Within a few months, he has nearly filled his cigar box with tattered little bits of paper. None of them is longer than a few words, and they say many different and seemingly unrelated things. Frustratingly, they don’t seem to add up to any one thing. Then one night, he realizes his own stupidity. He’s a lawyer, and a damn good one at that! He needs to frame this woolgathering hobby as a criminal case to be solved. In his little cigar box are dozens of pieces of evidence, and he needs to reexamine them as such. With this new framework in mind, he goes through the notes one by one separating them into two piles. In the one, he places the notes that seem unimportant to him. In the other, those that speak to him directly, that somehow address his need. It’s really a gut-level thing. Does the note make his heart race a little faster? Does he want to read it again to see if he’s missed anything? These are the notes upon which he must build his case. And this extraordinary case is very personal. Out there somewhere across the seas lay the mystery of his original home, of his true name, perhaps even his purpose for existing. The only evidence that this land across the seas even exists is these cryptic notes washing up on his shore. This shore where he awoke those many years ago as a castaway.
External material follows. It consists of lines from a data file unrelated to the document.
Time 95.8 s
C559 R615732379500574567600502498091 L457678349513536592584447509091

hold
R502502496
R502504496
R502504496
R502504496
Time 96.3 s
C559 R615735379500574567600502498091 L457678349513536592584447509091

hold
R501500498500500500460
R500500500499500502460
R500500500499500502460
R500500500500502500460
“What is it to be a castaway? To be a castaway is to search for news from across the sea. Does this mean that one throws over science, throws over art, pays no attention to island news, forgets to eat and sleep and love—does nothing in fact but comb the beach in search of the bottle with the news from across the seas? No, but it means that one searches nevertheless and that one lives in hope that such a message will come.” ~Message

Life is not of course a strict dualism—those who are “fat, dumb, and happy,” and those who feel lost though they may be at home. Nevertheless, in Percy’s milieu, the alienation that plagues the castaway is at its heart a kind of terrible blessing. The man with no name is painfully aware of his impoverishment, his dispossession . . . his “predicament,” and this awareness forces him to question his existence. He is like the canary in the coal mine. His malady presages the condition of the island society at large. It is unpleasant, even at times unbearable to have this awareness; but it also gives the castaway a reason to go on. Though he still “eats, and sleeps, and loves,” all other things must pale in comparison to the search.
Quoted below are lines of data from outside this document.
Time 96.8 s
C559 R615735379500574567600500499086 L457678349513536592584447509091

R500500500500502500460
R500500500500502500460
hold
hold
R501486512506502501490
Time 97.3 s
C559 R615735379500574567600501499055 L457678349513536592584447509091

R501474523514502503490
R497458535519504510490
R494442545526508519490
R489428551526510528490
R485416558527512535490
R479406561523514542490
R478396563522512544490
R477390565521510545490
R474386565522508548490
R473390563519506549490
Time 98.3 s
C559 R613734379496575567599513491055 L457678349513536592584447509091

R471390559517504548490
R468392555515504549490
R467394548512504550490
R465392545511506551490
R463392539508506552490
In an embracement of Percy’s symbolic paradigm, let us accept that we are this shipwrecked man—amnesiac castaways—that we are all in the world but not of the world. Some have no inclination or desire to remember; they are “quite content and at home in the world.” Notwithstanding, others of us are painfully aware of our predicament, and that awareness troubles us. We are troubled by the knowledge that we have a true name for which there are no records, and memories we can barely remember we forgot. Like the castaway, we are driven to comb the beaches of our existence, to search for clues—for messages in bottles—to piece together whatever meaning the shipwreck has shattered. Our symbolic beaches may take different forms for different searchers: art, philosophy, theology, quantum mechanics, etc., but each is a response to the same predicament—that something is missing, that we don’t have all the answers, and that we are not whole without them. And even though we may never piece together all the answers, we search nonetheless. To this end we establish this journal, as a forum where this search for meaning in its many forms may take place.